5. according to the method for editing text as claimed in claim 2 based on feedforward sequence Memory Neural Networks, it is characterised in that: described The coding of memory module introduces the stride factor.

6. a kind of text editing system based on feedforward sequence Memory Neural Networks, comprising:

Acquisition unit, the configuration urtext to be edited with acquisition；

Receiving unit；It is configured to receive editor's voice data；

Recognition unit is configured to use based on the progress of improved feedforward sequence Memory Neural Networks editor's voice data Speech recognition obtains edit commands；

Output unit is configured to carry out semantic understanding to the edit commands, executes the edit commands, output edit text This.

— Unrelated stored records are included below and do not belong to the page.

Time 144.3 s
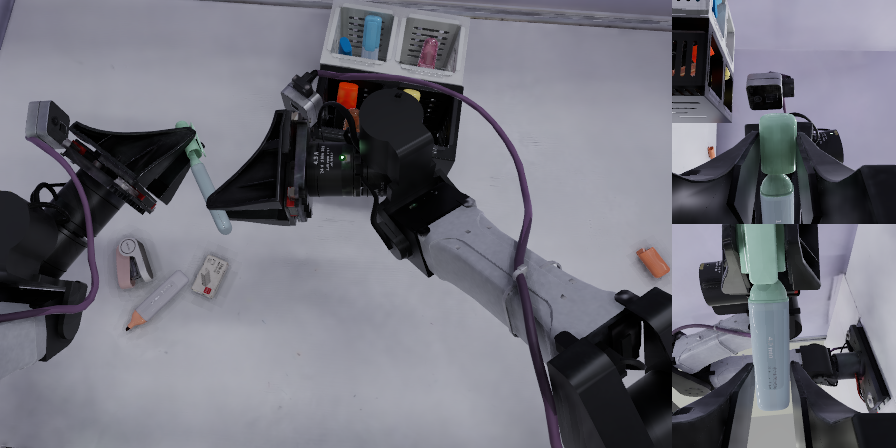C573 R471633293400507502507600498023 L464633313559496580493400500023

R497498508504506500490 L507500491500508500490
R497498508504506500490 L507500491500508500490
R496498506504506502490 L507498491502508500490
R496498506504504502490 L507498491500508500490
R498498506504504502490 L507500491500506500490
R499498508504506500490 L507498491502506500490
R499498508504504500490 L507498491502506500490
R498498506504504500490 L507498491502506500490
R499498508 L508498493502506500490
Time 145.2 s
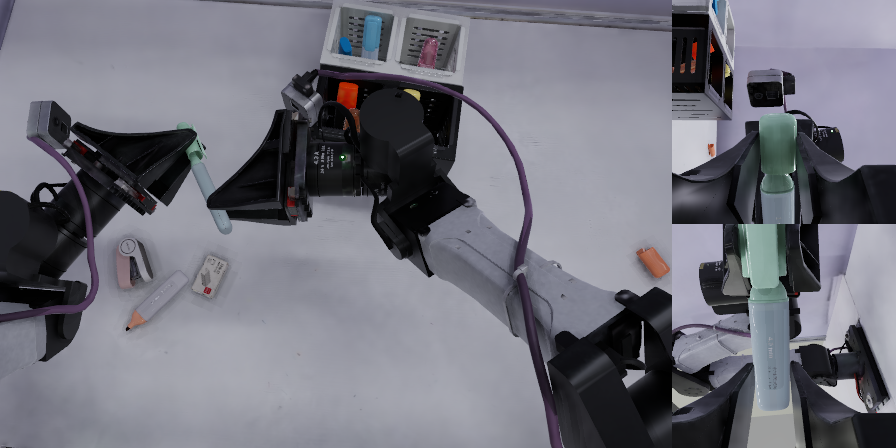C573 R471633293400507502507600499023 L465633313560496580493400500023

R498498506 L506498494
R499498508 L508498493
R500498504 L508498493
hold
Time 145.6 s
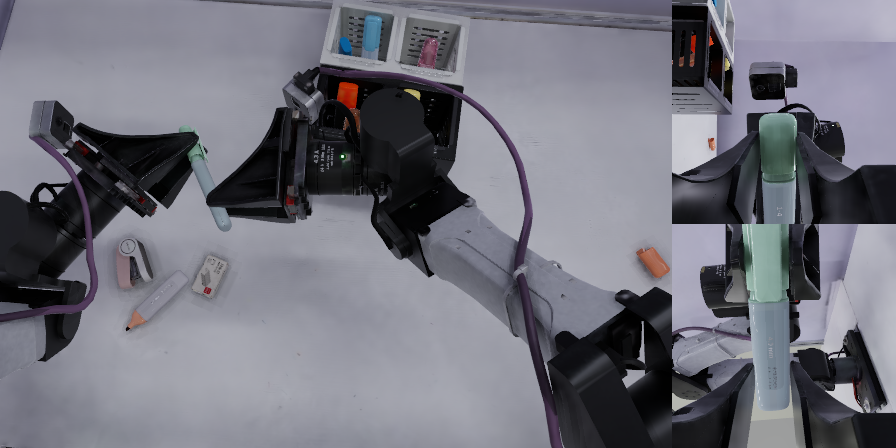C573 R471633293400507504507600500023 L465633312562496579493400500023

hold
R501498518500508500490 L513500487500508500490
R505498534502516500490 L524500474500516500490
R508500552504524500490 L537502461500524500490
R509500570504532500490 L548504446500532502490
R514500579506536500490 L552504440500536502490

7. a kind of equipment, the equipment include:

One or more processors；

Memory, for storing one or more programs,

When one or more of programs are executed by one or more of processors, so that one or more of processors A kind of method for editing text based on feedforward sequence Memory Neural Networks that perform claim requires the office 1-5 to state.

8. a kind of computer readable storage medium for being stored with computer program realizes that right is wanted when the program is executed by processor Seek a kind of any method for editing text based on feedforward sequence Memory Neural Networks of 1-5.